Sadly, we weren't chosen. I found out on the same day I started feeling fluish, our house was a mess and I had a mountain of laundry to attend to. (When it rains, it pours.) I had my moment of champagne, chocolate, a drunken nap at 7pm and a few tears, and have since moved on. It got me thinking though--why did I really want that feature? I know how lovely our wedding was. I spent it with our beautiful friends, got to experience every last detail and it went off without a hitch. Was it about business, or was it about me? Alas, it was about me.

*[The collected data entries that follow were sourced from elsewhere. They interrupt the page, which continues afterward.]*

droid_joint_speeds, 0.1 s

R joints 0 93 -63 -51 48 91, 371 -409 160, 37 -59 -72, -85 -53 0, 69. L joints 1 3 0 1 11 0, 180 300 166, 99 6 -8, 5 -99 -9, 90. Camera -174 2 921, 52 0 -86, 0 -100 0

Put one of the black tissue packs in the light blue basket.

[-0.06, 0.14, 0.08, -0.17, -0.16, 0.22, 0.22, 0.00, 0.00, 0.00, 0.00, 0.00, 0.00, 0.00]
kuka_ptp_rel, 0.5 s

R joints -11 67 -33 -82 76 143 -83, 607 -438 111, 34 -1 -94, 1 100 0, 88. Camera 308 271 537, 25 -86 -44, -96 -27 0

Everyone wants a payoff for their hard work. But sometimes, the work is the payoff, and the outcome is a surprise after finding joy in your own craft. If you work in a creative field, you are most likely used to a small (if any) paycheck and tons of hard manual and emotional work. When we chose this path, we chose to find happiness in what we do without outside recognition. When it comes, it's absolutely brilliant, but finding solace in the fact that it might not is important for self-preservation.

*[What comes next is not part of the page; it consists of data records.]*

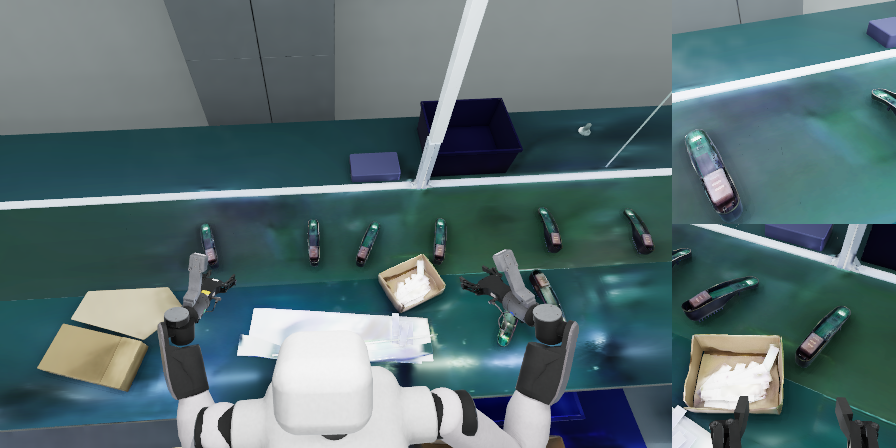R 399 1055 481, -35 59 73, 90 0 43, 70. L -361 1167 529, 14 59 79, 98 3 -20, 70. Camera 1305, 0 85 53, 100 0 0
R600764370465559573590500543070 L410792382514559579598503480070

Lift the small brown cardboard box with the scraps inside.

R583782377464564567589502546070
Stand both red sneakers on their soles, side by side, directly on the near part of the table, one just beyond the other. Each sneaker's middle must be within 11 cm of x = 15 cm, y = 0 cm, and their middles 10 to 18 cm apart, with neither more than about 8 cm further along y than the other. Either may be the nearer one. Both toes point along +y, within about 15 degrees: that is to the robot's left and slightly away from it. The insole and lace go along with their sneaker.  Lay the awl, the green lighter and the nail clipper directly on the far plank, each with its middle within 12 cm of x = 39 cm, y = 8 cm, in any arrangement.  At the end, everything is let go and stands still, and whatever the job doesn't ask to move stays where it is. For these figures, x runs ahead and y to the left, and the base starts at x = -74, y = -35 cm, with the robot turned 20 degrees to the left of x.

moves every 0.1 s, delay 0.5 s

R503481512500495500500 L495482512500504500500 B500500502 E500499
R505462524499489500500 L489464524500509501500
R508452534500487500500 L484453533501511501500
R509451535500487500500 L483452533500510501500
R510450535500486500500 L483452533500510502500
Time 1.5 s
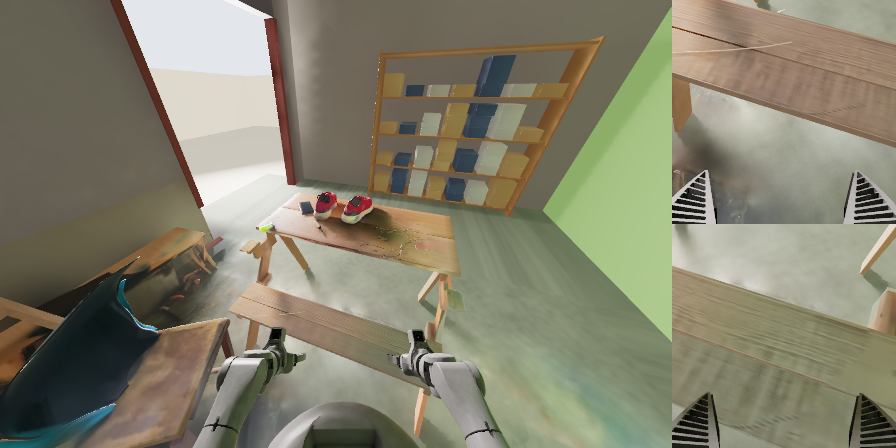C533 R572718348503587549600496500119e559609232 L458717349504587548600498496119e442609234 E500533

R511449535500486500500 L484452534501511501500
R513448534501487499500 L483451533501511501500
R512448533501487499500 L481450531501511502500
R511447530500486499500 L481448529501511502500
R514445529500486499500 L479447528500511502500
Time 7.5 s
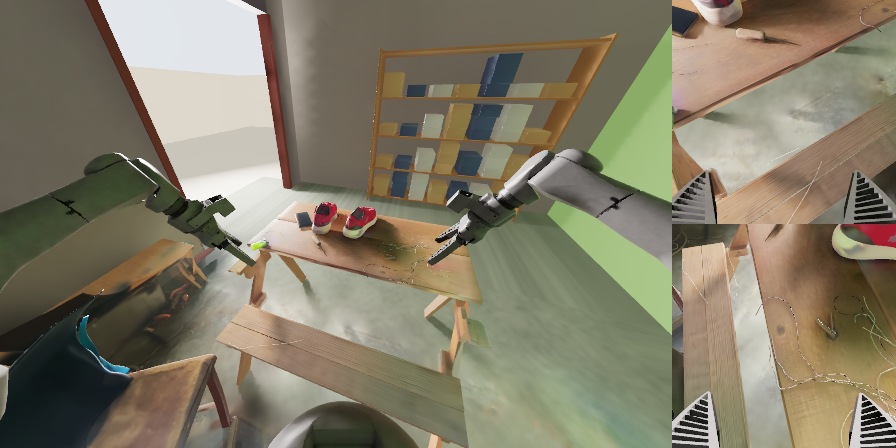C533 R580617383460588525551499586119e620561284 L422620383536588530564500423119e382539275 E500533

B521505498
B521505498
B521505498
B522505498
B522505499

That is what I, personally, find difficult: finding complete happiness with the possibility of no recognition. Even when Emily is away on vacation and I rearrange the shop, she comes home to me sitting at the table with my arms crossed, eyebrows raised, waiting for her to say "the shop looks beautiful!" (sorry, Ems). We all wish Martha Stewart would call us up and say "[insert your name here], you are doing a fabulous job." Until that happens though, let's find joy in our work and feel lucky for being able to do it, while congratulating & supporting each other.
There's an old saying that goes, "A candle loses nothing when it lights another." When we don't feel recognized for our work, human natures wants to hoard every tidbit of knowledge and support away, keeping it all to ourselves. The old feeling of, "Figure it out for yourself: I DID," tends to take hold when we feel under-appreciated. I'm sure you know, however, that this just makes us feel worse. Giving of ourselves is what creates true joy, and ends up coming back to us in the end.

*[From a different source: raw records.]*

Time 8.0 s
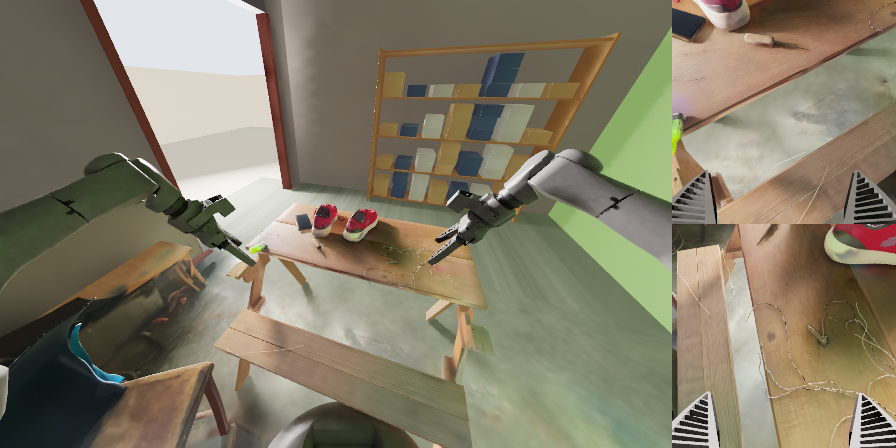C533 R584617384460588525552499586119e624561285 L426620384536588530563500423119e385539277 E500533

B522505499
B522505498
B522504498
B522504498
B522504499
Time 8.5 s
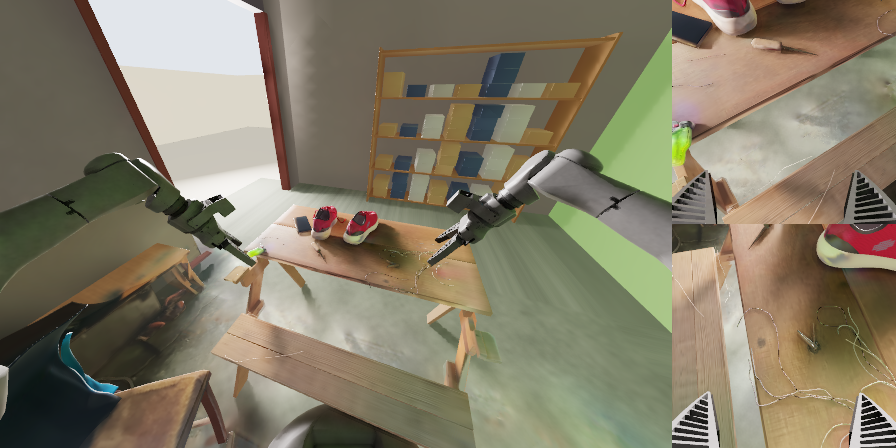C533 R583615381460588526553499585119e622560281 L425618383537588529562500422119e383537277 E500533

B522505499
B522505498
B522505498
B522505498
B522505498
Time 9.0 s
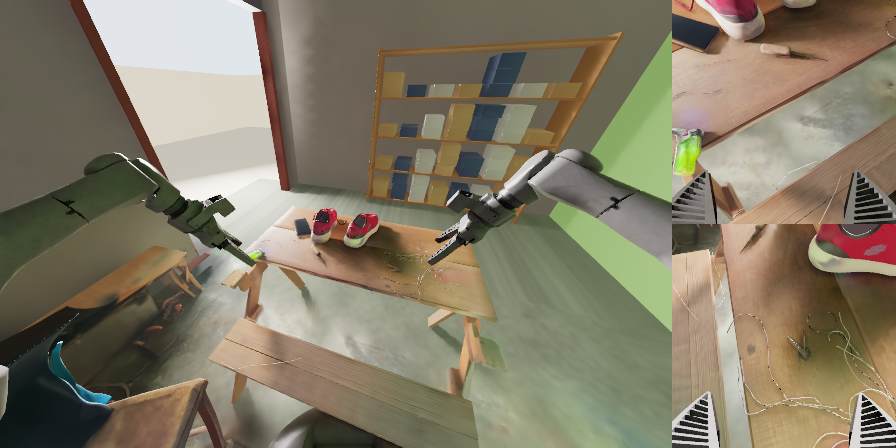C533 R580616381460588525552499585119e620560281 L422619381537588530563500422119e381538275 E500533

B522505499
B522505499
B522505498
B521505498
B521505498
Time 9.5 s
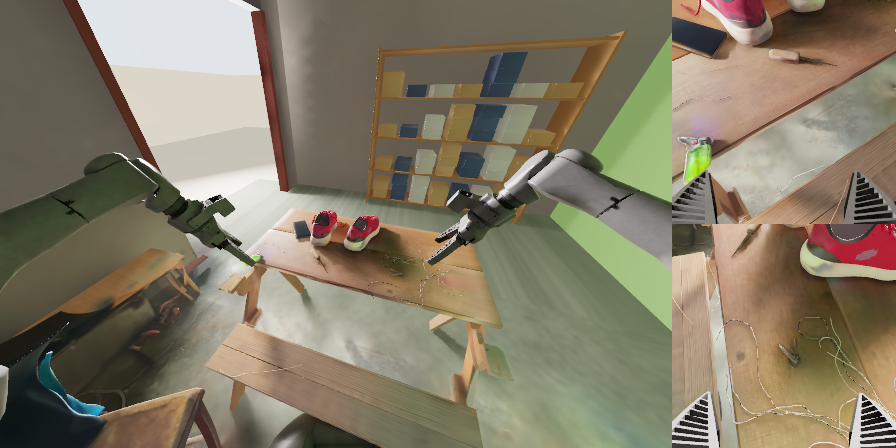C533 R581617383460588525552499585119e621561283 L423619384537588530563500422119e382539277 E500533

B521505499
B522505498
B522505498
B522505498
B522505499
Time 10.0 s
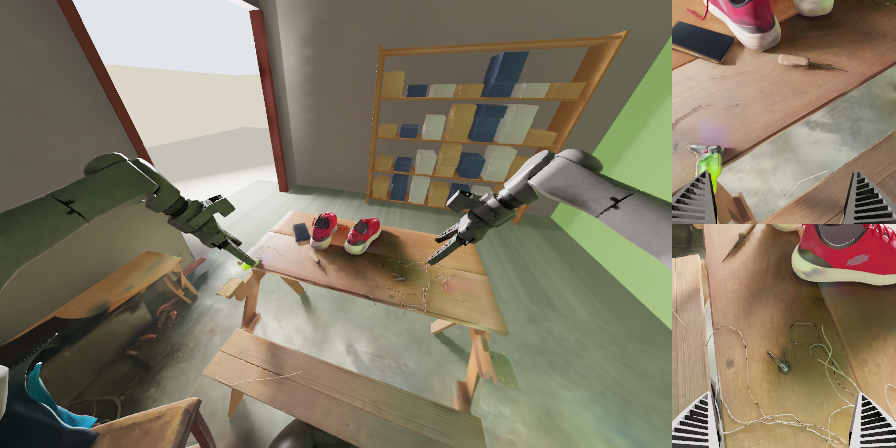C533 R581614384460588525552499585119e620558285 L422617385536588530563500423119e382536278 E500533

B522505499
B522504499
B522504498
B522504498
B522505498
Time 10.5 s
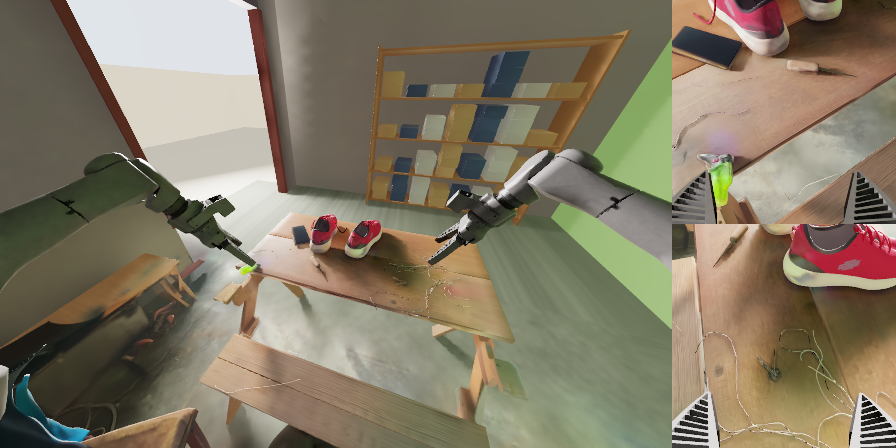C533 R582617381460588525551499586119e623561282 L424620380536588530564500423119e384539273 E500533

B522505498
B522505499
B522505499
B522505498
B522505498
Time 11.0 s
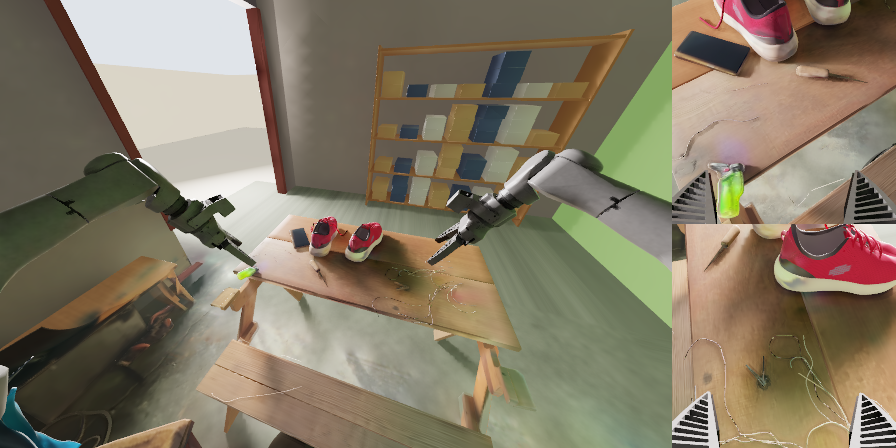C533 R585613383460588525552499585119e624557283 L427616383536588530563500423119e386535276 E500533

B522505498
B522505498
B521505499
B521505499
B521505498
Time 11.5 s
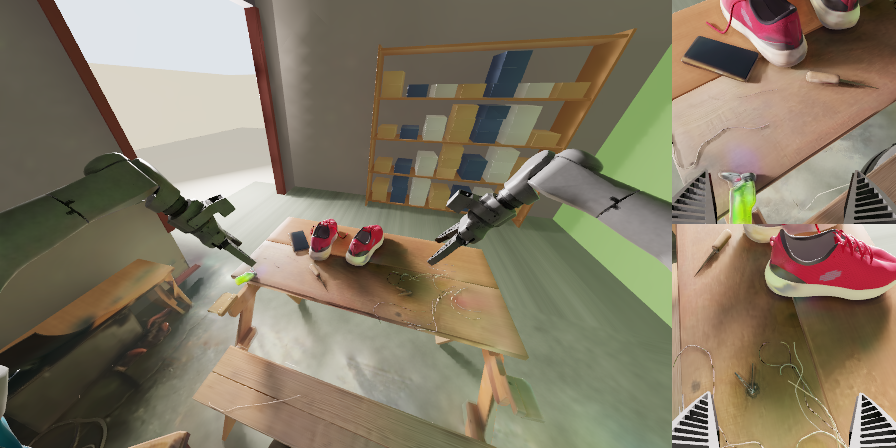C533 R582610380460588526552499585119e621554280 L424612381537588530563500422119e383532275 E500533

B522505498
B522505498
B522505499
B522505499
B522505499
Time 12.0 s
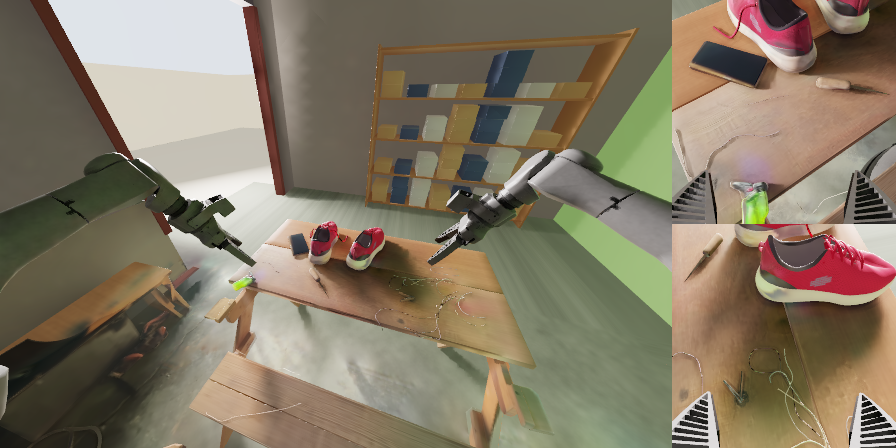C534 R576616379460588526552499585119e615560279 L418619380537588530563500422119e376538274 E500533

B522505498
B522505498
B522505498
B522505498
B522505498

So here's our homework: When we feel the lowest/the worst/the crummiest about the direction our career is going--give. Give help to a friend who needs assistance packaging her huge amount of holiday orders when you have none. Give a shout-out tweet to a competitor just because you can. Give advice to someone who is just starting out, even if no one gave you any when you started out. Give recognition to yourself, for all of your hard work.